O texto afinal aprovado já foi um compromisso para tentar contornar as resistências das chamadas bancadas da fé. E o então procurador-geral da República, Claudio Fonteles, que entrou no STF com a ação direta de inconstitucionalidade contra o artigo 5º da Lei que trata do assunto, jamais escondeu a sua condição de católico fervoroso. É também o caso do ministro do Supremo Carlos Alberto Menezes Direito, o primeiro dos seus pares a se manifestar desfavoravelmente às pesquisas, nos termos estabelecidos na legislação. Ele retardou o veredicto da Corte em cerca de três meses, ao pedir vistas do processo quando começou a ser examinado, no início de março. Enfim, na quarta-feira, ao cabo de três sessões, o STF manteve, por 6 votos a 5, a integridade do dispositivo legal.
Significativamente, o veto aos estudos com células-tronco extraídas de embriões descartados ou congelados ao menos por três anos em clínicas de fertilidade assistida, com o consentimento dos genitores - como estipula a Lei de Biossegurança -, nem sequer se explicitou.
O ministro Direito não pediu a derrubada do referido artigo 5º. Preferiu recorrer ao ardil de lhe dar, como dizem os juristas, uma "interpretação conforme a Constituição": os trabalhos com as células-tronco seriam autorizados, mas sem a destruição dos embriões viáveis dos quais tivessem sido removidas. Para todos os efeitos práticos, a exigência equivale à proibição pura e simples. Só um grupo de pesquisadores, no mundo inteiro, conseguiu essa proeza.
Depois de desencadear uma discussão que se prolongou por mais de um ano e meio, replicando as audiências públicas e as pressões de defensores e adversários do uso de embriões para fins de terapia celular que antecederam a aprovação da Lei de Biossegurança, a ação impetrada pelo procurador-geral Fonteles obrigou o Supremo, em última análise, a julgar se um óvulo humano fertilizado, com cinco dias de desenvolvimento, ainda na fase pré-embrionária, portanto, é uma vida - uma questão especiosa como poucas até para a ciência. Segundo o ministro Direito, a resposta é sim, porque "desde a fecundação, o embrião é um indivíduo, um representante da espécie humana".

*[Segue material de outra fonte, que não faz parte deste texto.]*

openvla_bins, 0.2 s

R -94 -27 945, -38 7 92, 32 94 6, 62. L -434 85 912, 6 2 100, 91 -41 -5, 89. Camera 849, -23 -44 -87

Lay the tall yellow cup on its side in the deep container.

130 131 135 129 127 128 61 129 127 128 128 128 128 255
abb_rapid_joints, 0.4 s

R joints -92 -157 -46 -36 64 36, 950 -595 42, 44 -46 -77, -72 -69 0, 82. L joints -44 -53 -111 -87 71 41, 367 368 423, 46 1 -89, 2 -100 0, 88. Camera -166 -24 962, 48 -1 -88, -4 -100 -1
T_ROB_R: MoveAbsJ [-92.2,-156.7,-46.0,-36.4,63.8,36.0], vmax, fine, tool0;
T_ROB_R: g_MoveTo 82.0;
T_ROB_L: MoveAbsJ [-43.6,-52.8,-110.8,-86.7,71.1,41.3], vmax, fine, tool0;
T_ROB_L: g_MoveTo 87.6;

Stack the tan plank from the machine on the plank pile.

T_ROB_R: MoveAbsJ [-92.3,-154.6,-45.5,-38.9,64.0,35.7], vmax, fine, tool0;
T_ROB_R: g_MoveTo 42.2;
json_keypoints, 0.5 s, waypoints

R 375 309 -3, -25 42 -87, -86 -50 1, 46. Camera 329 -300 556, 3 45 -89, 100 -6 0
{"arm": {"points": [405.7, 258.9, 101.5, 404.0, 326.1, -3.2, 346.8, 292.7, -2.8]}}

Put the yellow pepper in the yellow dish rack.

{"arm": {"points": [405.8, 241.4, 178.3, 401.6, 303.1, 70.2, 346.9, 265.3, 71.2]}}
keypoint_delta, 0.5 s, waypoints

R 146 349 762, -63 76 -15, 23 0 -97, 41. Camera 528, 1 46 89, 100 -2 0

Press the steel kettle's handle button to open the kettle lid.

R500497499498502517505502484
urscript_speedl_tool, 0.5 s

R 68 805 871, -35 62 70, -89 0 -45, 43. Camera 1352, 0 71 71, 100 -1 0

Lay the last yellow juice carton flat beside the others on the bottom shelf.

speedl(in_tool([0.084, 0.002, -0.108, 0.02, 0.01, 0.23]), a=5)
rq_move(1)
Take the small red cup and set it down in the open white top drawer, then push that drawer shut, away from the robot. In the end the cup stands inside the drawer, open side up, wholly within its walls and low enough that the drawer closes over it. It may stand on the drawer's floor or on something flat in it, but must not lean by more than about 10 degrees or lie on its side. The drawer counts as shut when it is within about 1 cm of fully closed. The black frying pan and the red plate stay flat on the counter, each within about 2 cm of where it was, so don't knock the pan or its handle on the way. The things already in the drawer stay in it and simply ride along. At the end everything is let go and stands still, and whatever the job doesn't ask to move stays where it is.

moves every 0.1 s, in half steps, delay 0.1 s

O seu colega Eros Grau concorda. "O embrião faz parte do gênero humano, já é uma parcela da humanidade." Mas, para o relator da ação, Carlos Ayres de Britto, que votou a favor das pesquisas, "vida humana já revestida do atributo da personalidade civil é o fenômeno que transcorre entre o nascimento com vida e a morte". Ou, conforme a ex-presidente da Corte Ellen Gracie, "o pré-embrião não acolhido no seu ninho natural de desenvolvimento, o útero, não se classifica como pessoa".
Outros ministros preferiram enfatizar as dimensões substantivas do problema. Carmen Lúcia avaliou que as pesquisas com células embrionárias e "o seu aproveitamento em tratamentos voltados à recuperação da saúde não agridem a dignidade humana".
De seu lado, o ministro Joaquim Barbosa foi ao nervo da questão ao assinalar que a Lei de Biossegurança "respeita três primados fundamentais da República: laicidade, liberdade individual e liberdade de expressão da atividade intelectual e científica". No Estado laico, em outras palavras, o cientista é livre para trabalhar com células-tronco ou não, se isso afrontar os seus sentimentos religiosos; e os pacientes acometidos de doenças devastadoras até agora incuráveis serão livres para se beneficiar - ou não, pelo mesmo motivo - dos resultados dessas pesquisas promissoras. E o País, por fim, não ficará à margem da produção de conhecimentos de vanguarda dirigidos para a melhora da vida humana.